I know just what you mean. I get days like that where I feel so defeated too. However, you will have so many more good days! Just try to think of it like that, for every bad day you have, you probably have about 10 good ones! I know that doesn't feel like much consolation, but honestly, you will get there in the end.

Sometimes I think you can have a bit of "technique burnout" - do you know what I mean? You keep trying all the techniques over and over and in the end, sometimes I think you just need to let go and let whatever will be, be.

Try not to panic, I know Sunday nights are your weak spot and it's "first day back blues", but you will get through it. Even if you don't have a perfect night tonight, you will be ok. Remember, part of your bad feelings are due to your negative thoughts ... it's not all due to lack of sleep.

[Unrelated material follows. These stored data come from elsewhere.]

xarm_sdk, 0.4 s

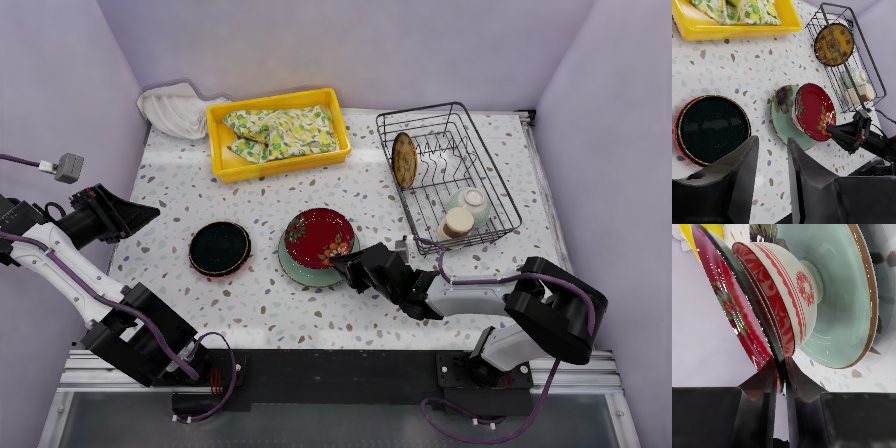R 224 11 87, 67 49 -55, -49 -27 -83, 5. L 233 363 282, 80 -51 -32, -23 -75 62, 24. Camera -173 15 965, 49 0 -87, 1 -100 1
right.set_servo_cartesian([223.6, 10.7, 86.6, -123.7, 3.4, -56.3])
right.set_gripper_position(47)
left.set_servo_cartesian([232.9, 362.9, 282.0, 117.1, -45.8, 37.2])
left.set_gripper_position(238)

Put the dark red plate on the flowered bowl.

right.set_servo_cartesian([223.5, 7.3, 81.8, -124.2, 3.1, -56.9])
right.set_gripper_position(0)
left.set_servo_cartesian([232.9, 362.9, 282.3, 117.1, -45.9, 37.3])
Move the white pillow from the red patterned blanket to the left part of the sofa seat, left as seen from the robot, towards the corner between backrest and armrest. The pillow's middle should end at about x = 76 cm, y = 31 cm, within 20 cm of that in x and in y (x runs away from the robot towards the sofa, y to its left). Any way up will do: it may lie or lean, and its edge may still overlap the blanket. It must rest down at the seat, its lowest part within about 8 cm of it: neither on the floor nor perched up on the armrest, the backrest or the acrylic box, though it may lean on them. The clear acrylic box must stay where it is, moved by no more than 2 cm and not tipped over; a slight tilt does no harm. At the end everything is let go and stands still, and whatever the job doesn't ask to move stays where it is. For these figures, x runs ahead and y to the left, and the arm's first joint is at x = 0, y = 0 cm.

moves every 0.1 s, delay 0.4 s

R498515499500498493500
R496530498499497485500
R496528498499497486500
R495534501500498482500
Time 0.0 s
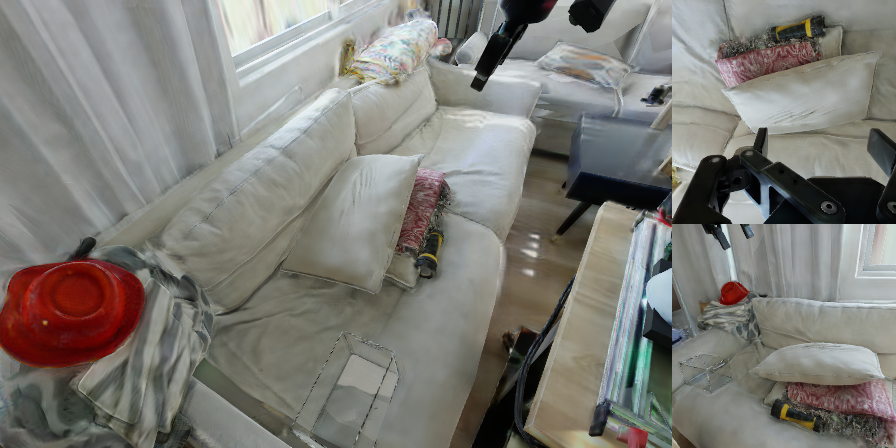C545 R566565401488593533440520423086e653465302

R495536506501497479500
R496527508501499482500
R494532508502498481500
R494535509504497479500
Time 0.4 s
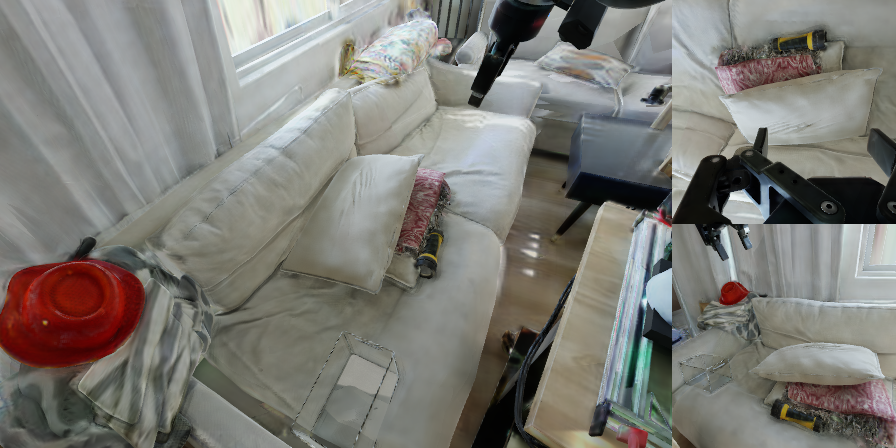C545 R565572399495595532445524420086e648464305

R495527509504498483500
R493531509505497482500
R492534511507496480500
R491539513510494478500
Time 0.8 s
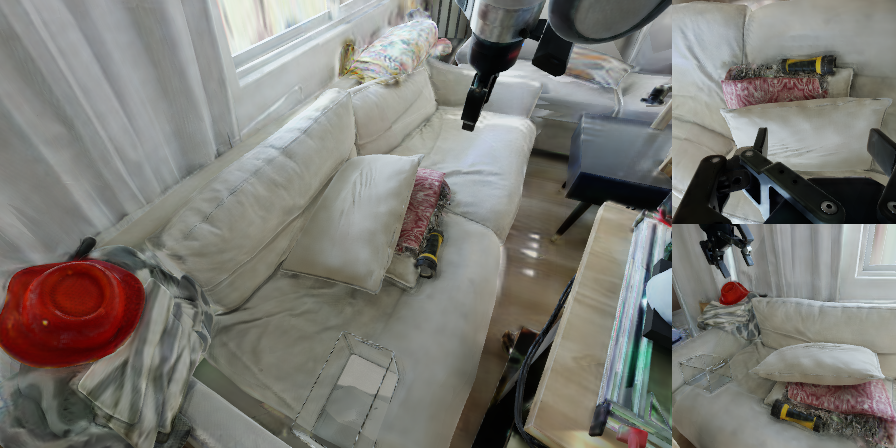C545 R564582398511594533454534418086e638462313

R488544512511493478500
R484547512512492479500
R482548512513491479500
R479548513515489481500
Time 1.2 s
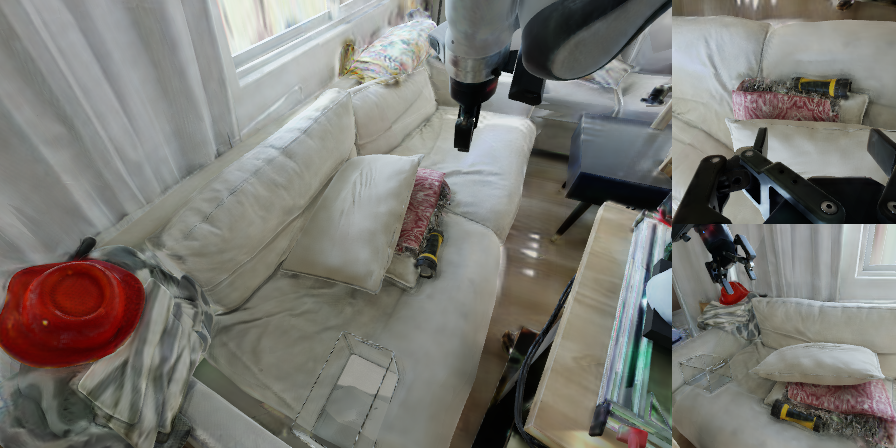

Glad to hear DS had a good time - but oh, poor little lad about the accident! Bless. Sometimes they just remind you that they are still so very little and vulnerable don't they?

I had quite a good day today, despite DD waking me up at 6:45. Church this morning, then went out to Pizza Express with our tesco clubcard vouchers, then just went to a garden centre and got a couple of plants.

Need to go and do DD's tea now..

Speak again a bit later
xx

GetDownYouWillFall · 06/06/2010 21:47

Really hoping you have a good night tonight x

BeckyBendyLegs · 07/06/2010 01:06

Not happening. Slept one hour. Woke up in a panic at midnight. Can't get back to sleep Sooo tired. Sooo lonely. Going to try to go to doctor tomorrow with DH (poor DH). I can't do this on my own anymore. Tryng a glass of milk to send me sleepy but feel so awful right now. What is wrong with me?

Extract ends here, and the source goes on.